Appropriate Infrastructure Development Group

The Appropriate Infrastructure Development Group (AIDG) provided access to environmentally friendly infrastructure in impoverished communities in developing countries through a combination of business incubation, education, and direct outreach. The AIDG’s focus is the promotion of affordable and environmentally sound technologies to address gaps in basic services and infrastructure in rural areas of developing countries. The AIDG incubates businesses that provide renewable energy, water, and sanitation technologies to underserved communities, development agencies, and private individuals. The AIDG offers developing world design experience for university students interested in appropriate technology while providing hands-on assistance to rural communities in need.

Target population

The AIDG aims to increase the use of environmentally sound infrastructure among rural agriculturalists who are currently unserved or underserved by large-grid water, electrical, and sanitation infrastructure. The AIDG aims to provide products and services affordable to populations living on under 2 dollars a day.

Programs

The AIDG has three primary programs: business incubation, education, and community outreach.

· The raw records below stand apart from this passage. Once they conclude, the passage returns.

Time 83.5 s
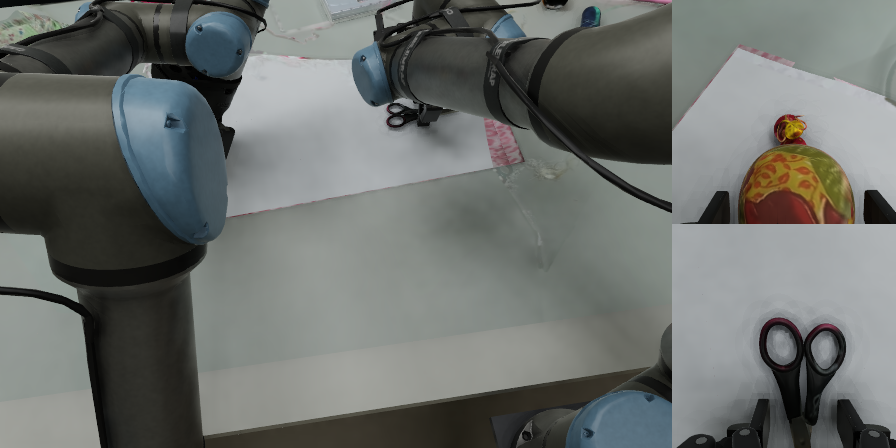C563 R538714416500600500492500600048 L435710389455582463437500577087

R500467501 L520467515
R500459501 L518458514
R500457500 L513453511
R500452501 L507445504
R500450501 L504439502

  • Business Incubation. AIDG's Business Incubation Program locates engineering talent in developing countries and helps them to form businesses that provide village and home scale renewable energy and sanitation technologies to underserved communities, development agencies, and private individuals. The program provides seed capital, in the form of a recoverable grant, as well as comprehensive technical and logistical support over a two-year incubation period. After this period, interest-free repayments of the recoverable grant are paid back over 15 years and used to start new businesses in other geographic areas and regions. The objective is to use this self-sustaining replication model to create a global network of micro-manufacturing facilities, known as workshops. The staff from previously incubated businesses will train employees at the new workshops to ensure that learning is propagated throughout the network. Workshops are set up as design-build facilities with a diverse product range, capable of adapting to fluctuations in demand and the needs of the local market. Investing in manufacturing facilities ensures that the long-term knowledge and productive resources required to fabricate, install, repair, and innovate much-needed infrastructure technologies are disseminated to the communities and individuals that need them the most. Each workshop facility serves as a focal point for the AIDG's community outreach and education programs in the region.
  • Education. The AIDG Education Program provides internship opportunities for qualified professionals, undergraduate, and graduate students. This program fosters information exchange between university students and faculty and workers at the AIDG's incubated businesses. Any new product innovations that are developed in concert with the internship program are disseminated to all of the workshops. Through the Project Placement Program, students with novel designs are invited to manufacture and test the designs in one of the AIDG's incubated or post-incubation facilities. Designs are matched with interested communities for ongoing testing, and long-term performance information is relayed back to the student via the Internet.
  • Outreach. Through the AIDG Outreach Program, workshop employees and volunteers perform infrastructure improvements for rural community organizations, such as schools, hospitals, and community centers. Such projects, while providing needed services, demonstrate the utility of the workshop's products and increase acceptance among the greater population. They help the workshop employees understand the needs of the target populations they are trying to serve. By contracting the workshop to do an outreach project, the AIDG provides a supplemental income stream to the workshop during its incubation period.

AIDG outreach projects are the basis for the group's TecoTours service-learning program. Through the TecoTours program, groups of volunteers interested in working in developing countries provide a tax-deductible gift to gain hands-on experience working on outreach projects. This program is an opportunity to develop a constant stream of financial support independent of foundation or grant revenue.

Though each program — business incubation, education, and outreach — is described separately, they are integrated to such a degree that none would be able to function alone. For example, the income generated by the TecoTour program supports the incubated workshops, which in turn provide a working space for employees and international volunteers. Community outreach serves to foster local demand for the workshop's products, while concurrently providing training to workshop employees. The incubated businesses provide a functional environment to run the internship and education programs, while the products from the Project Placement Program aid the research and development of products for the workshop.

Business Incubation: Xela Teco

The AIDG began training at its first micro-manufacturing facility, XelaTeco, in Quetzaltenango (Xela) Guatemala in August 2005. Since then XelaTeco has produced biodigesters, windmills, high efficiency stoves, pumps, water filters, solar LED lighting systems and micro-hydro products. It is installing a micro-hydroelectric system to serve Communidad Nueva Alianza, a cooperative of 40 Guatemalan families.

XelaTeco comprises 10 Guatemalan workers, all highly skilled with university and technical school backgrounds, many lacking other viable work opportunities. The team is split between seven men and three women, with the varied skill set necessary for completing the variety of projects, from accounting and civil engineering to electronics and metalcasting.